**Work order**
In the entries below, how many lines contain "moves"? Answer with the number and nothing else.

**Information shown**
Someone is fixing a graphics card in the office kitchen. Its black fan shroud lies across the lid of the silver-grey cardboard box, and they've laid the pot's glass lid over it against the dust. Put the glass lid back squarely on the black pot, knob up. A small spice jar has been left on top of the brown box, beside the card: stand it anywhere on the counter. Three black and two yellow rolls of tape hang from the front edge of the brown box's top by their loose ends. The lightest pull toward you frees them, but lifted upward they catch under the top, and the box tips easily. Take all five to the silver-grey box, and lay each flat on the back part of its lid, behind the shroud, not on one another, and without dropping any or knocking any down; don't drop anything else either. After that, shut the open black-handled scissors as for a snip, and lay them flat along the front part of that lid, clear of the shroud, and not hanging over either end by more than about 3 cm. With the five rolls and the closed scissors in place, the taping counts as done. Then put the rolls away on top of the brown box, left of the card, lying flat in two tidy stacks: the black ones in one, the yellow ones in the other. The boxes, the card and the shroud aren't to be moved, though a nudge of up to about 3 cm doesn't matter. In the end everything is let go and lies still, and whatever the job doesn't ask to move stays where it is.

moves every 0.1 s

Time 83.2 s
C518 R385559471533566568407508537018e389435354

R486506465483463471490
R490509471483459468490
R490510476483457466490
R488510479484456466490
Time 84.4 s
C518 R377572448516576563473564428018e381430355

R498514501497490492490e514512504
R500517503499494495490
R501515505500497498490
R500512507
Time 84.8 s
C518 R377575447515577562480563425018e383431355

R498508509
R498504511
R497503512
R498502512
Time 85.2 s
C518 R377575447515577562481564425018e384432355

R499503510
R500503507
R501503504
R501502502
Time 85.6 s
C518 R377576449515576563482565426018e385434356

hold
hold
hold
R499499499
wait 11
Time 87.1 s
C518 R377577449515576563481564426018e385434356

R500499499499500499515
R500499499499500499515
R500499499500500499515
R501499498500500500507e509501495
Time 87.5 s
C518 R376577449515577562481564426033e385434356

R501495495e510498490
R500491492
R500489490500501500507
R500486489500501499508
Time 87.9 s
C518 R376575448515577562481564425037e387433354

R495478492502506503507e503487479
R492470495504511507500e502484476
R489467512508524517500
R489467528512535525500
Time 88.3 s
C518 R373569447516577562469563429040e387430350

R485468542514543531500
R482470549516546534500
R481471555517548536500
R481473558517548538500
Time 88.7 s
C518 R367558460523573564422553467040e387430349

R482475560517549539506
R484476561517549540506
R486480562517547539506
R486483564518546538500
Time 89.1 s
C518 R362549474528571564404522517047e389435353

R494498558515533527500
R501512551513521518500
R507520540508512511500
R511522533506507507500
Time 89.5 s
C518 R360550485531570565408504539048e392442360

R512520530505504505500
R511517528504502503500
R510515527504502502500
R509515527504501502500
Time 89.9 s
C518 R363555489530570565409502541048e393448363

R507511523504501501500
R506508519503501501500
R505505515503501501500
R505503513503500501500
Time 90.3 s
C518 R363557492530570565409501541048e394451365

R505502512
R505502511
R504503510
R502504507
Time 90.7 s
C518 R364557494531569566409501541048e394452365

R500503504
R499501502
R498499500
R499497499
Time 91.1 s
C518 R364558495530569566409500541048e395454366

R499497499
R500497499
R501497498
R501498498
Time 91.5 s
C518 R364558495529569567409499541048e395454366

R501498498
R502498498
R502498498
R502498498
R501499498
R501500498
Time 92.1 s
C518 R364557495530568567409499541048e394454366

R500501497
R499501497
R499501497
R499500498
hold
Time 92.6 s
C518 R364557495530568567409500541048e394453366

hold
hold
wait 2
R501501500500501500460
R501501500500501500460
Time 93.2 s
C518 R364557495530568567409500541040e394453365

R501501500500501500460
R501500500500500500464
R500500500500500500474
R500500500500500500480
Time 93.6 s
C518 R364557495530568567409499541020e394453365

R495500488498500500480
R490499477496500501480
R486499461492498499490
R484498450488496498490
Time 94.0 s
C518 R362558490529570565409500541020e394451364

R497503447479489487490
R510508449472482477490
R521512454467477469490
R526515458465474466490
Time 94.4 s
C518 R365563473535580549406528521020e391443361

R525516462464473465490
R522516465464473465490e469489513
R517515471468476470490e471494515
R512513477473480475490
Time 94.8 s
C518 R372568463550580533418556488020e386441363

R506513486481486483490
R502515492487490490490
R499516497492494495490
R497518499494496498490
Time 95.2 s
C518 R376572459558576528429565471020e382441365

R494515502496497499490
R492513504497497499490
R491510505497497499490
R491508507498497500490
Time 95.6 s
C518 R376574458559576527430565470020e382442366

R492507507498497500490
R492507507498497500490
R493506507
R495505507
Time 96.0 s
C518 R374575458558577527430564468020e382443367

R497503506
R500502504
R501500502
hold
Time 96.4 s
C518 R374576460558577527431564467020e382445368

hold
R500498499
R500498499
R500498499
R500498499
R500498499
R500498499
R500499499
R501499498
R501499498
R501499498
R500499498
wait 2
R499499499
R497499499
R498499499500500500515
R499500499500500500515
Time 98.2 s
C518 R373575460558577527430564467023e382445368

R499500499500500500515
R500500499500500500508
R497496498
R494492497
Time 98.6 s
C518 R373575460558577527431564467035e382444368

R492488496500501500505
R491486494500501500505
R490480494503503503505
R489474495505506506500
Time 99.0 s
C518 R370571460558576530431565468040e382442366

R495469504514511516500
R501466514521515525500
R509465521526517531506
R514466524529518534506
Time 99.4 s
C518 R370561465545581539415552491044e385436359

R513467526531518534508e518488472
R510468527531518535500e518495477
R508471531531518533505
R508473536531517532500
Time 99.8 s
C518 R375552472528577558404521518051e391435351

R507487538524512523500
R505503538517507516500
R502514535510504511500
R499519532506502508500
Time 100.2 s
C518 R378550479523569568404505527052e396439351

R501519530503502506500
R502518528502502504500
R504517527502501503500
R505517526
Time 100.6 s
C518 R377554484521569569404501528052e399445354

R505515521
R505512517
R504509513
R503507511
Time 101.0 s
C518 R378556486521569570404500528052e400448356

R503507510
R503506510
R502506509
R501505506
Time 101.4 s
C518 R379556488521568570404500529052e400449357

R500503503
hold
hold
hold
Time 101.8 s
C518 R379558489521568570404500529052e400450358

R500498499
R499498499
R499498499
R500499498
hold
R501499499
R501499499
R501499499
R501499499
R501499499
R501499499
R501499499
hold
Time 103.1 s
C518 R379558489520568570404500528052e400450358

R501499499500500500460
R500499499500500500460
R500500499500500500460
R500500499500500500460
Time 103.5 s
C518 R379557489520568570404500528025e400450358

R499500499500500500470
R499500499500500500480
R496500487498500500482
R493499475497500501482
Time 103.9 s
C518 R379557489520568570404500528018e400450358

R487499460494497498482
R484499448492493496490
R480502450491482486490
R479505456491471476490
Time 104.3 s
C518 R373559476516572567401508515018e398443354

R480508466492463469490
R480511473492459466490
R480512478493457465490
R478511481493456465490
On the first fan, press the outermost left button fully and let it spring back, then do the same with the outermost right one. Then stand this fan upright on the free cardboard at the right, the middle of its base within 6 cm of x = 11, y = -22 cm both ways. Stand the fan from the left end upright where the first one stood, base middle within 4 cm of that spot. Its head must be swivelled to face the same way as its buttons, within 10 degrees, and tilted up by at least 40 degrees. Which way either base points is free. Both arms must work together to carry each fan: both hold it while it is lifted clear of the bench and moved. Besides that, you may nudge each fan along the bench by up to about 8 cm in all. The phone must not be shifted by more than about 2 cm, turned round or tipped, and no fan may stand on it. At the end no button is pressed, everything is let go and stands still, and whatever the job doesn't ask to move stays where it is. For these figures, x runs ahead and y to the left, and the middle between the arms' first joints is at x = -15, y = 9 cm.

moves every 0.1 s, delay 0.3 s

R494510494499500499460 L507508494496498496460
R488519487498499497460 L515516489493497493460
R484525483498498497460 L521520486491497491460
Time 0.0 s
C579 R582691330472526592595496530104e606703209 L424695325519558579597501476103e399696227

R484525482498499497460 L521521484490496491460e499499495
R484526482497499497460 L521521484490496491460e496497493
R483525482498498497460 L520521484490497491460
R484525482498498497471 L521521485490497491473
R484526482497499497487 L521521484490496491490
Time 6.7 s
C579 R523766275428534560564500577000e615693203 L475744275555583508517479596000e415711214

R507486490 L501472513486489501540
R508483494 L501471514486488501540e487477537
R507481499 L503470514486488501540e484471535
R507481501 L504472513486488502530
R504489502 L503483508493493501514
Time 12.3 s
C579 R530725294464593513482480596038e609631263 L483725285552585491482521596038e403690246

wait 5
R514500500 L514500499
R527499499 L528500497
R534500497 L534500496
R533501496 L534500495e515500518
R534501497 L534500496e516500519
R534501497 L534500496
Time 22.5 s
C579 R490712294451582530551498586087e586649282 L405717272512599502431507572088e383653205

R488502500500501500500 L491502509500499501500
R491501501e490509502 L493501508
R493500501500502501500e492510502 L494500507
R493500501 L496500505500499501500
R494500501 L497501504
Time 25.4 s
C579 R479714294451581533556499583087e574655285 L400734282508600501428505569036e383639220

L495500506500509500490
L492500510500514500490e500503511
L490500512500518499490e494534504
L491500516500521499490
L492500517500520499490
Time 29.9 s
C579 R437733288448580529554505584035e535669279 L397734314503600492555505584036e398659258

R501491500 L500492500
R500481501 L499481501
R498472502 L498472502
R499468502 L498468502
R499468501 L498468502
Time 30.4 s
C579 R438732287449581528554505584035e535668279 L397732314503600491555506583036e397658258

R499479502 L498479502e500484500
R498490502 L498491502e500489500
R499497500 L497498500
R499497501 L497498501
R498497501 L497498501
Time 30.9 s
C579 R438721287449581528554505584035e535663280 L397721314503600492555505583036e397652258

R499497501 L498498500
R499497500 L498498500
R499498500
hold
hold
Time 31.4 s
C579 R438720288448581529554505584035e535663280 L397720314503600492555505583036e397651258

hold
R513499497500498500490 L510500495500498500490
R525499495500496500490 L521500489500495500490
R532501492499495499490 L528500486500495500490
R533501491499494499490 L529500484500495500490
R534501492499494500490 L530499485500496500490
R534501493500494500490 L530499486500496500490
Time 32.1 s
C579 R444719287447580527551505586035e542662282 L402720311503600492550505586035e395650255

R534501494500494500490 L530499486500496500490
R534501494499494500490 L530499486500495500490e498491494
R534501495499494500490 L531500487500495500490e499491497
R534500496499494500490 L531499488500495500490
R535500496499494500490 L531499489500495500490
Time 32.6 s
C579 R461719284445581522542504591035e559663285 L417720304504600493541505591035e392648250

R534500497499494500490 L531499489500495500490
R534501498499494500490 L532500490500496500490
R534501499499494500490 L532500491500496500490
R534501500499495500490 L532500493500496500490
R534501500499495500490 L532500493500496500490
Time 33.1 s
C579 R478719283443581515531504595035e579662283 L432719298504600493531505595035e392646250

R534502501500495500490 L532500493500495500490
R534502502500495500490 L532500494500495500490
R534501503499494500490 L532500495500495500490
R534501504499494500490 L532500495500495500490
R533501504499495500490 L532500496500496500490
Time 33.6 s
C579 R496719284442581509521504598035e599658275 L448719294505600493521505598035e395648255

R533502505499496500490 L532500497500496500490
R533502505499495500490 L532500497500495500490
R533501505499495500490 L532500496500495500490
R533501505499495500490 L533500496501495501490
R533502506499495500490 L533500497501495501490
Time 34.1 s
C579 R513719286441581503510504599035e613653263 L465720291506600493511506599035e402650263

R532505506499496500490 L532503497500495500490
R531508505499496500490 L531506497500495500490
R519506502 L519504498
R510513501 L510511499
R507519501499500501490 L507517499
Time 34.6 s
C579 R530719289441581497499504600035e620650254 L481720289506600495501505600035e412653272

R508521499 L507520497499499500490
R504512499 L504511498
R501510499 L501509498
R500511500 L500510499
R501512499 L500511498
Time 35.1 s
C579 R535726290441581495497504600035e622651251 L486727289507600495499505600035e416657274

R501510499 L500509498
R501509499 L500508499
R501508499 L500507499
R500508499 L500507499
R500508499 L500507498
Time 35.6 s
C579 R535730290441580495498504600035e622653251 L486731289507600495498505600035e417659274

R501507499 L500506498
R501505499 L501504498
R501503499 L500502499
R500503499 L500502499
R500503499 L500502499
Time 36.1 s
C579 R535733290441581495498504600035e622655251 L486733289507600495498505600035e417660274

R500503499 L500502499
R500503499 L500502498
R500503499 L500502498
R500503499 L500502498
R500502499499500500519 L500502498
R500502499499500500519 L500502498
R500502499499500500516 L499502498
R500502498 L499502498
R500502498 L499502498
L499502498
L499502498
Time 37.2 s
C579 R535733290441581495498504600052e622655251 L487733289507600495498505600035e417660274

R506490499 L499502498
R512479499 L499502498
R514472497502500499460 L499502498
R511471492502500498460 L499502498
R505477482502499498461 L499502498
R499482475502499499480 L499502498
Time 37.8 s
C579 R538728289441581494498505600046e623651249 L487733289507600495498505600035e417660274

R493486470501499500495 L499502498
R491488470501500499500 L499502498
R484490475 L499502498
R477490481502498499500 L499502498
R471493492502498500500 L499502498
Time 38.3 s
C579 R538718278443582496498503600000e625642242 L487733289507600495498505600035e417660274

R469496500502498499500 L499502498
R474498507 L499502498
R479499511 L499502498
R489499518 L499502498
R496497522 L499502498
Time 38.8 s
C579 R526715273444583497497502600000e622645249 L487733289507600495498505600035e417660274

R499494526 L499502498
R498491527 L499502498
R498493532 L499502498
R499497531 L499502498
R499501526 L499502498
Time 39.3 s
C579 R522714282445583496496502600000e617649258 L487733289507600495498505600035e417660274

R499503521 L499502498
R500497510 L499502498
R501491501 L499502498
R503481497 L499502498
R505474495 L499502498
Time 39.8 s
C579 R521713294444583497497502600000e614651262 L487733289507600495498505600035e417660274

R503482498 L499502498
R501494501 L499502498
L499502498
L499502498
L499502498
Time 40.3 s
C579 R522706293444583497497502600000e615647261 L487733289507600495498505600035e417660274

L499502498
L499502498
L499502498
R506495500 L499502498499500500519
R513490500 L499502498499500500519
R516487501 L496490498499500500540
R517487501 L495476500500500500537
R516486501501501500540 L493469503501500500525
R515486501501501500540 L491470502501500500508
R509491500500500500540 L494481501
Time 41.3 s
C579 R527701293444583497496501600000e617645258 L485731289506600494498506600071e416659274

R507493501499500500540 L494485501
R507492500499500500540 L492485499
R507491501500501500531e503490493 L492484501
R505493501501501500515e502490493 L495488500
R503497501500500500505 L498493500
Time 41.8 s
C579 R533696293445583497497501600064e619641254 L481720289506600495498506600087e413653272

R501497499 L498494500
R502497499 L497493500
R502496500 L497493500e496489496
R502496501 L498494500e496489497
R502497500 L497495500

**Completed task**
2